CREATE TABLE WHIBM5 ( -- Orders table
WHIKJH DATE NOT NULL, -- OrderDate
WHI8UJ INT NOT NULL, -- CustomerNumber
WHI2QR VARCHAR(2) NOT NULL, -- StoreState
WHI9XZ INT NOT NULL, -- StoreNumber
WHIXYH TEXT -- Notes
);
CREATE TABLE TKLJH4 ( -- LineItems table
TKLKJH DATE NOT NULL, -- OrderDate
TKL8UJ INT NOT NULL, -- CustomerNumber
TKL2QR VARCHAR(2) NOT NULL, -- StoreState
TKL9XZ INT NOT NULL, -- StoreNumber
TKL1NH INT NOT NULL, -- LineItemNumber
TKL2RG INT NOT NULL, -- ProductNumber
TKLU7F INT NOT NULL -- Quantity
);
The Models
Entity Framework models for these tables might look like this:
[Table("WHIBM5")]
public class Order
{
[Column("WHIKJH")]
public DateOnly OrderDate { get; set; }
[Column("WHI8UJ")]
public int CustomerNumber { get; set; }
[Column("WHI2QR")]
[StringLength(2)]
public string StoreState { get; set; }
[Column("WHI9XZ")]
public int StoreNumber { get; set; }
[Column("WHIXYH")]
public string Notes { get; set; }
public static void SetupModel(ModelBuilder modelBuilder)
{
modelBuilder.Entity((entity) =>
{
entity.HasKey(e => new { e.OrderDate, e.CustomerNumber, e.StoreState, e.StoreNumber });
});
}
}
[Table("TKLJH4")]
public class LineItem
{
[Column("TKLKJH")]
public DateOnly OrderDate { get; set; }
[Column("TKL8UJ")]
public int CustomerNumber { get; set; }
[Column("TKL2QR")]
[StringLength(2)]
public string StoreState { get; set; }
[Column("TKL9XZ")]
public int StoreNumber { get; set; }
[Column("TKL1NH")]
public int LineItemNumber { get; set; }
[Column("TKL2RG")]
public int ProductNumber { get; set; }
[Column("TKLU7F")]
public int Quantity { get; set; }
public static void SetupModel(ModelBuilder modelBuilder)
{
modelBuilder.Entity((entity) =>
{
entity.HasKey(e => new { e.OrderDate, e.CustomerNumber, e.StoreState, e.StoreNumber, e.LineItemNumber });
});
}
}
The Prompt
With these models and an LLM prompt, we can let the LLM do the tedious work of generating the CTEs. That includes providing a nice identifier to make for easier joins! Here’s an example prompt that got the output I wanted for this example schema:
Given the following C# Entity Framework models, generate CTEs for each table that maps the actual column name to the friendlier property names in the models, and maps the table name to the Model name (but plural). In addition to mapping the column names, please provide a unique Id column for each table, and if the tables can join, provide a foreign key to the Id column as well. For example, Order would have Id and LineItem would have both Id and OrderId. The Id can just be a row number, but sort by all of the columns that make up the primary key. To figure out the OrderId you’ll need to do and inner join from the LineItems to the Orders table using the columns in the composite primary key of the Order table.

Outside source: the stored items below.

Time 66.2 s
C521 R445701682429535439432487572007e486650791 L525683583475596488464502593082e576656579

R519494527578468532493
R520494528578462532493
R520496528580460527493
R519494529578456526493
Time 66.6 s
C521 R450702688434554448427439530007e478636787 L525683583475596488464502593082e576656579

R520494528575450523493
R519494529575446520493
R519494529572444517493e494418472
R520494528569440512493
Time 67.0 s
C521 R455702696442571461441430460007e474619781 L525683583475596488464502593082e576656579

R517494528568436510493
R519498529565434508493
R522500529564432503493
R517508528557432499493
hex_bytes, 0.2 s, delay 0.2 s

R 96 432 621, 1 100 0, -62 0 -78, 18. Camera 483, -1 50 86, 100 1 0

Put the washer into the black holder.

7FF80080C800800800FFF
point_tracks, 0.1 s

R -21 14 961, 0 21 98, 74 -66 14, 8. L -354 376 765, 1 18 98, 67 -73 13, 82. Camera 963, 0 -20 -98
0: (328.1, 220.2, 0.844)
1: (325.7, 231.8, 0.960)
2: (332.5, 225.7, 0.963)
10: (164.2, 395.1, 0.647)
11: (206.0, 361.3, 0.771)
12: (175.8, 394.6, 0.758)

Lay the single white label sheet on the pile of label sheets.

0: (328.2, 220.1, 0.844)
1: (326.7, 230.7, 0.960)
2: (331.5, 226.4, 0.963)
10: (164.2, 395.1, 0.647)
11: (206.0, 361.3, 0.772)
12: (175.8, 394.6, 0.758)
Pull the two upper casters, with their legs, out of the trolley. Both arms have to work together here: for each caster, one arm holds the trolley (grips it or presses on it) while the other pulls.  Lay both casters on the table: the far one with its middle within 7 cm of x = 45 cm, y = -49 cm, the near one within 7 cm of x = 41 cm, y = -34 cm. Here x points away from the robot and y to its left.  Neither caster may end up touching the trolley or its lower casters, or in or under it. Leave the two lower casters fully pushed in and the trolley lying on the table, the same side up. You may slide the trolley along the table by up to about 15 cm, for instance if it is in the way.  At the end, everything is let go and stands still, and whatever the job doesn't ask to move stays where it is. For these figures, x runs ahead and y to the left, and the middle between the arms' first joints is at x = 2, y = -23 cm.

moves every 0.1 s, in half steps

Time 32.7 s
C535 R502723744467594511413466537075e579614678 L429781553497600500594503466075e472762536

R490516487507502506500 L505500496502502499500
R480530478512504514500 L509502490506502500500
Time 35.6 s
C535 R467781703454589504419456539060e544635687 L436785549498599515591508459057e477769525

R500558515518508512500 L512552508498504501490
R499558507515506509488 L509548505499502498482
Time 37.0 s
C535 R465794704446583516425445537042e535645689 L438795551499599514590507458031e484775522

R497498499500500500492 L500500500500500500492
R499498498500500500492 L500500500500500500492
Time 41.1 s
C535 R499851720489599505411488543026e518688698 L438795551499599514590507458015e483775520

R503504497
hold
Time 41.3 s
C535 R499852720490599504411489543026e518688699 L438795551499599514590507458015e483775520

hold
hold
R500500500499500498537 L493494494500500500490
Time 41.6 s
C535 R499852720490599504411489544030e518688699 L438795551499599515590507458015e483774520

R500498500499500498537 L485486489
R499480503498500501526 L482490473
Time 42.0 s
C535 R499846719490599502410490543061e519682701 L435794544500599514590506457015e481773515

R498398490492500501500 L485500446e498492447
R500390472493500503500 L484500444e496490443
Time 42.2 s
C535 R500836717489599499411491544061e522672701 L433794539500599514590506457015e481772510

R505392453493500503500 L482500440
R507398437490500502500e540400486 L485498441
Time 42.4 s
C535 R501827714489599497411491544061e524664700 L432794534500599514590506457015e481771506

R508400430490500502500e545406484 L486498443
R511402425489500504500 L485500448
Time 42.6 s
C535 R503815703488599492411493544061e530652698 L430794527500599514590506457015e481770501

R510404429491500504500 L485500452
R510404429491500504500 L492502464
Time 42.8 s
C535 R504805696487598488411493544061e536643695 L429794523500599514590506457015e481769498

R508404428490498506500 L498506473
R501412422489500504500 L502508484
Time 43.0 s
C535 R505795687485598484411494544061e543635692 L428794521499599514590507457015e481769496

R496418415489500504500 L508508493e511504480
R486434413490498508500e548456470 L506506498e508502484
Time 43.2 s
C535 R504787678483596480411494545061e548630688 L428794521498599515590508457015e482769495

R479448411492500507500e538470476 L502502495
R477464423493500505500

[contents of the C# classes above goes here]
The Common Table Expressions
And the generated CTEs:
WITH Orders AS (
SELECT
ROW_NUMBER() OVER (ORDER BY WHIKJH, WHI8UJ, WHI2QR, WHI9XZ) AS Id,
WHIKJH AS OrderDate,
WHI8UJ AS CustomerNumber,
WHI2QR AS StoreState,
WHI9XZ AS StoreNumber,
WHIXYH AS Notes
FROM WHIBM5
),
LineItems AS (
SELECT
ROW_NUMBER() OVER (ORDER BY TKLKJH, TKL8UJ, TKL2QR, TKL9XZ, TKL1NH) AS Id,
Orders.Id AS OrderId,
TKLKJH AS OrderDate,
TKL8UJ AS CustomerNumber,
TKL2QR AS StoreState,
TKL9XZ AS StoreNumber,
TKL1NH AS LineItemNumber,
TKL2RG AS ProductNumber,
TKLU7F AS Quantity
FROM TKLJH4
INNER JOIN Orders
ON Orders.OrderDate = TKLKJH
AND Orders.CustomerNumber = TKL8UJ
AND Orders.StoreState = TKL2QR
AND Orders.StoreNumber = TKL9XZ
)
Now I can just drop this at the top of a SQL query window (in something like TablePlus, or DataGrip, etc.) and then write my ad-hoc queries:
[CTEs go here]
SELECT *
FROM LineItems
INNER JOIN Orders ON Orders.Id = LineItems.OrderId
WHERE Orders.OrderDate > '2024-01-01'
I’ve found that it’s helpful to start with just a couple of tables like this. Then, I keep the LLM conversation around and just request an additional CTE for each new table as I need to include them in my queries.